If you could speak to the young man that you were two decades ago, what would you tell him?

I wouldn’t have said: “Believe in God because it’s true.” What I would have said is: “Before you discard the classical tradition — and that includes, obviously, the Bible, but also Aristotle and, late classical, Augustine — before you think you’ve triumphed over these things and therefore you don’t even need to bother reading them because, of course, they’re wrong and they’re old, just open it up and see if it speaks to you.” I wish that’s what I would have done. I wish that’s what young people today would do.

 

You had many mornings of regret following nights of drunkenness when you prayed to God, only to later feel silly and again dismiss such a possibility. What did you pray?

I still knew a few Quranic prayers. Sometimes I would recite those. Sometimes I would pray: “God help me; wipe this away.”

Eventually, I concluded that that voice of the conscience is the imprint of a supreme being. It’s the same voice that says to Adam, “Where are you?” It’s the same voice that tells Cain, “What have you done?” That same voice resounds in every heart: “What have you done?” — every person except Our Lady, of course.

 

You came to admire Christianity and respect Catholicism, often visiting churches, but for so long “preferred to have God without God.” What held you back?

St. Augustine’s Confessions is full of “not yet.” That was the case with me. I think that is a universal experience, in terms of our relationship with God. We negotiate with him all the time, like, “Get me out of this pinch.” But when it passes, we say to him: “Not yet.”

 

You credited Jesus of Nazareth by Pope Benedict XVI with your encounter with Jesus and coming to understand that “the fullest freedom is through the cross.” Please explain that.

If you agree that there is a God, then your first and last duty and thing you should most want to do is get to know him. It so happens that he is a cruciform God. He is a God who takes on weakness and humiliation, so if knowing God is freedom, then freedom is also knowing the cross, and hugging it and holding fast to it.

 

Why was it so easy for you to accept the Catholic devotion to the Blessed Mother?

Because she’s so lovable, first of all. She is the same woman who nourished Jesus and later stood by him in anguish at the foot of the cross. It is a matter of the heart.

And this is an incarnational faith. You can’t say, like our Protestant brothers and sisters do, “Well, there was Mary, and then Jesus was born, and then she doesn’t matter anymore.” That doesn’t make sense.

This woman bore God in her womb, and that is astonishing. If you believe that, then you have to grapple with the fact that she is our link to the Incarnation. It’s through the free consent of Mary that the history of man is rewritten and takes a different course than it had been on.

 

Does the cultural trend in the U.S. away from God and toward socialism concern you?

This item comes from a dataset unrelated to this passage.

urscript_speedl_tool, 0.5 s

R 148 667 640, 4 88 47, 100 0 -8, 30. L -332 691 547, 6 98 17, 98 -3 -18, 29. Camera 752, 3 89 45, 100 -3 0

Not just toward socialism, but toward a whole range of substitute religions that go under names like “wellness” and “self-care,” not to mention outright re-paganization.

 

Have the sexual scandals in the Church caused you any second thoughts?

No. I joined the Church with eyes wide-open and with a keen sense of Christian anthropology, which is anything but naive.

A divinely instituted Church can be peopled with fallen, sinful men, and as I’ve said before: If it weren’t for grace, we could all be McCarricks; we could all be cruel concentration-camp guards.

 

As a writer for a secular publication, has becoming Catholic changed anything for you at work?

Not at all. I’m lucky to work for a media company — News Corp — that takes the voice of faith seriously, and many of my colleagues are Catholics themselves, who’ve been nothing but welcoming.

In the wider public square, of course, there’s plenty of disagreeableness directed at my Catholicism, but that only energizes me!

Patti Armstrong writes from North Dakota.